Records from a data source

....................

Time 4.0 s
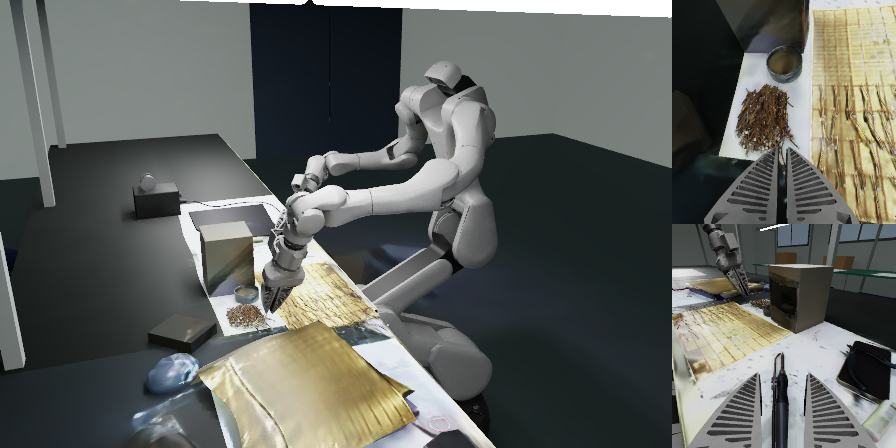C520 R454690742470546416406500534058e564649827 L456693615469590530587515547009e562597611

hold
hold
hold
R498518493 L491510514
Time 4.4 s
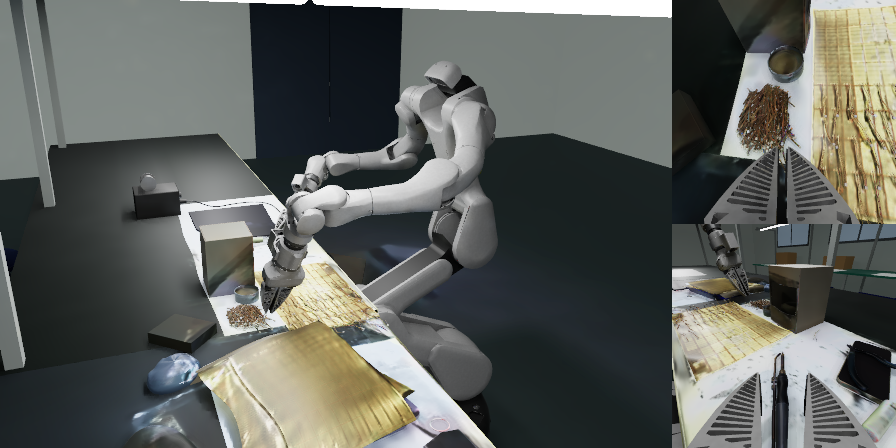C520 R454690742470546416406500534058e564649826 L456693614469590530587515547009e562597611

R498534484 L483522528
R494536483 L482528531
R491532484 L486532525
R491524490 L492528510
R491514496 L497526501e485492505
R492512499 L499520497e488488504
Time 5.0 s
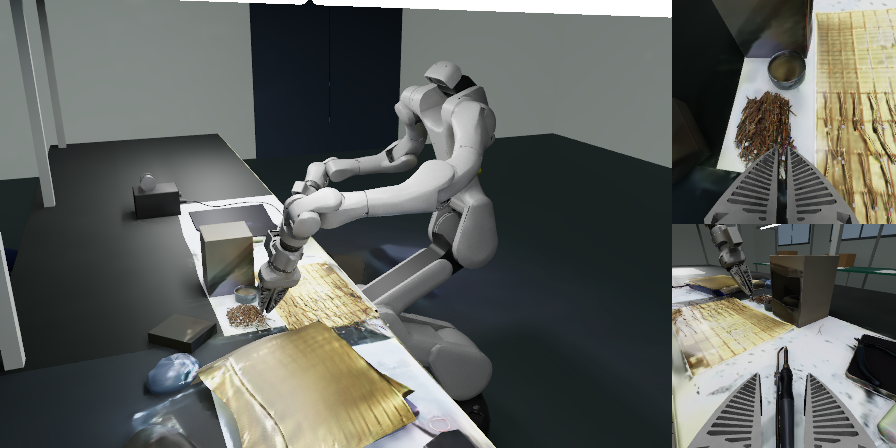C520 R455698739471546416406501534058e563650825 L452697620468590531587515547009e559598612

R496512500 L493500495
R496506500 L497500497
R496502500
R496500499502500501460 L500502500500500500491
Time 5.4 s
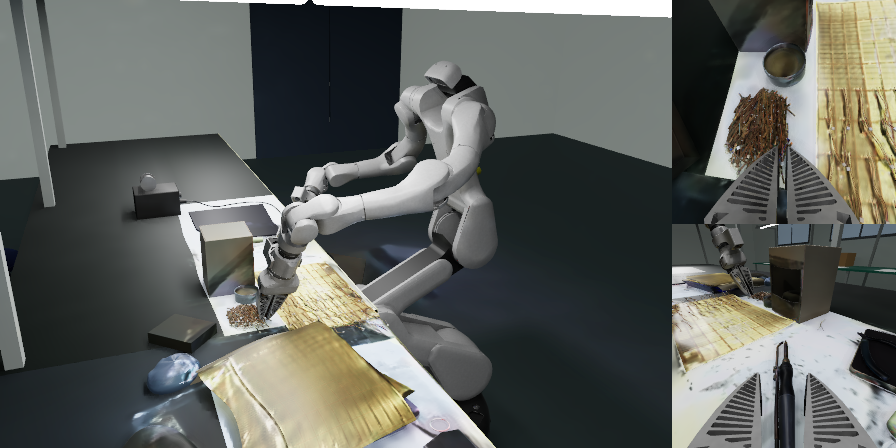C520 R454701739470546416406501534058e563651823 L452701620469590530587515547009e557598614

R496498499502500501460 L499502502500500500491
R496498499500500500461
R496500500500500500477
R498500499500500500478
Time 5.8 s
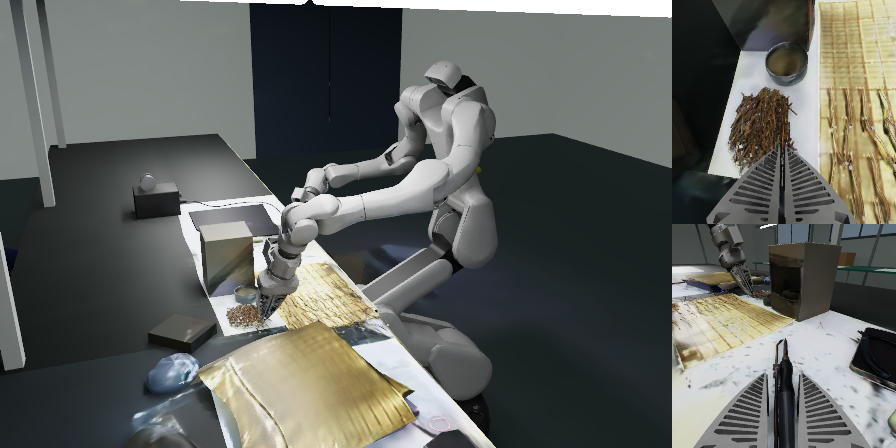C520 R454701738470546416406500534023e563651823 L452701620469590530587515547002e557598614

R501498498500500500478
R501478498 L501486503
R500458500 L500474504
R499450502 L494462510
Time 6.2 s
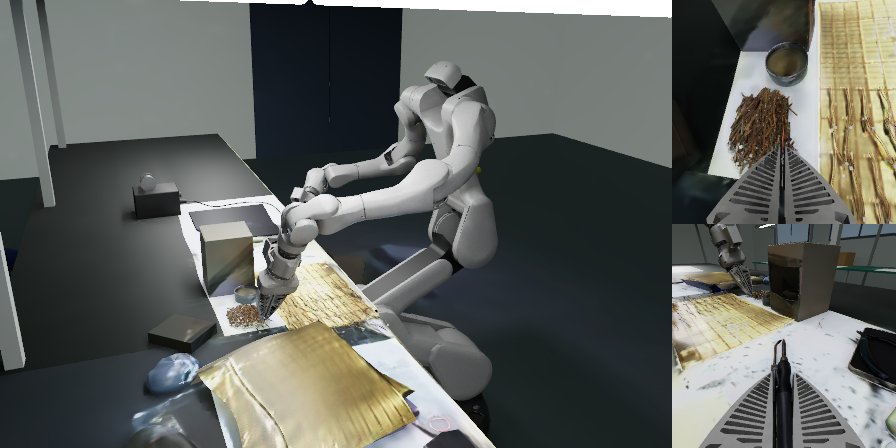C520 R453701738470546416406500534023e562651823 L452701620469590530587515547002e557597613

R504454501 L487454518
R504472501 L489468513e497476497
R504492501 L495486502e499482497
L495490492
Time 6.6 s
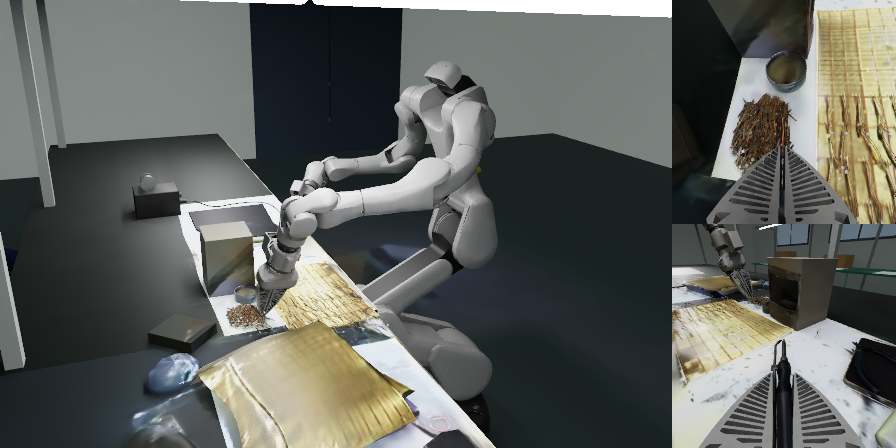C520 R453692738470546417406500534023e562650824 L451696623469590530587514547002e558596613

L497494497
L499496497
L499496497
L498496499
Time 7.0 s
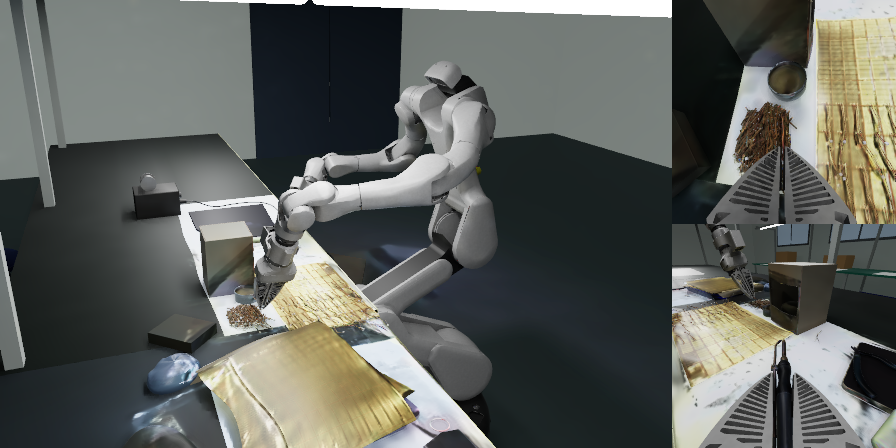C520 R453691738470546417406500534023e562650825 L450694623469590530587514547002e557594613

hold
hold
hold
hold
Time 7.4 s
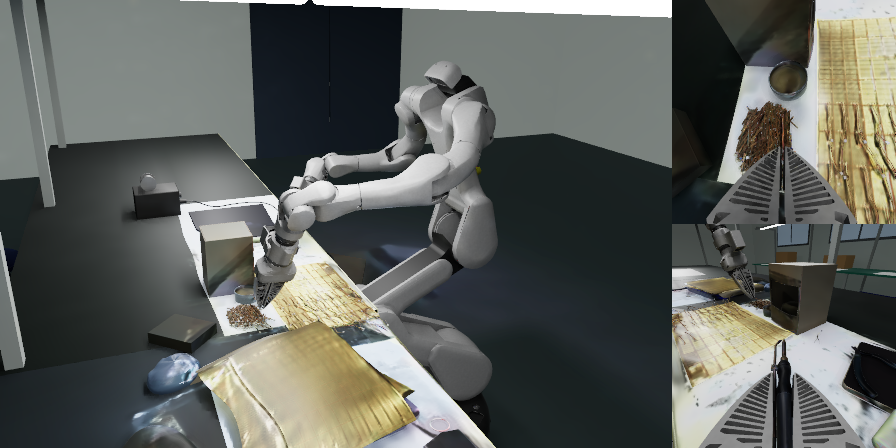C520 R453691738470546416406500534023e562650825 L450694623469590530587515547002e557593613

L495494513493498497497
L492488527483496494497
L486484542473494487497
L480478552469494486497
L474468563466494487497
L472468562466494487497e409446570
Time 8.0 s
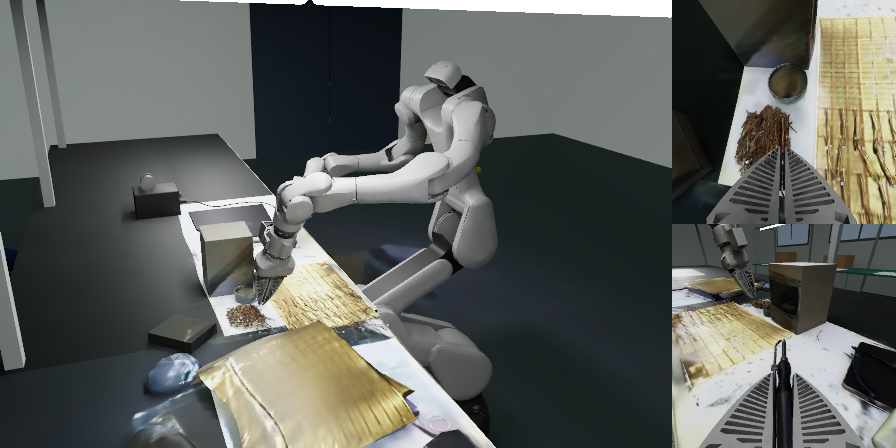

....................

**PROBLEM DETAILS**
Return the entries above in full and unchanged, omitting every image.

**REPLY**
Time 4.0 s
C520 R454690742470546416406500534058e564649827 L456693615469590530587515547009e562597611

hold
hold
hold
R498518493 L491510514
Time 4.4 s
C520 R454690742470546416406500534058e564649826 L456693614469590530587515547009e562597611

R498534484 L483522528
R494536483 L482528531
R491532484 L486532525
R491524490 L492528510
R491514496 L497526501e485492505
R492512499 L499520497e488488504
Time 5.0 s
C520 R455698739471546416406501534058e563650825 L452697620468590531587515547009e559598612

R496512500 L493500495
R496506500 L497500497
R496502500
R496500499502500501460 L500502500500500500491
Time 5.4 s
C520 R454701739470546416406501534058e563651823 L452701620469590530587515547009e557598614

R496498499502500501460 L499502502500500500491
R496498499500500500461
R496500500500500500477
R498500499500500500478
Time 5.8 s
C520 R454701738470546416406500534023e563651823 L452701620469590530587515547002e557598614

R501498498500500500478
R501478498 L501486503
R500458500 L500474504
R499450502 L494462510
Time 6.2 s
C520 R453701738470546416406500534023e562651823 L452701620469590530587515547002e557597613

R504454501 L487454518
R504472501 L489468513e497476497
R504492501 L495486502e499482497
L495490492
Time 6.6 s
C520 R453692738470546417406500534023e562650824 L451696623469590530587514547002e558596613

L497494497
L499496497
L499496497
L498496499
Time 7.0 s
C520 R453691738470546417406500534023e562650825 L450694623469590530587514547002e557594613

hold
hold
hold
hold
Time 7.4 s
C520 R453691738470546416406500534023e562650825 L450694623469590530587515547002e557593613

L495494513493498497497
L492488527483496494497
L486484542473494487497
L480478552469494486497
L474468563466494487497
L472468562466494487497e409446570
Time 8.0 s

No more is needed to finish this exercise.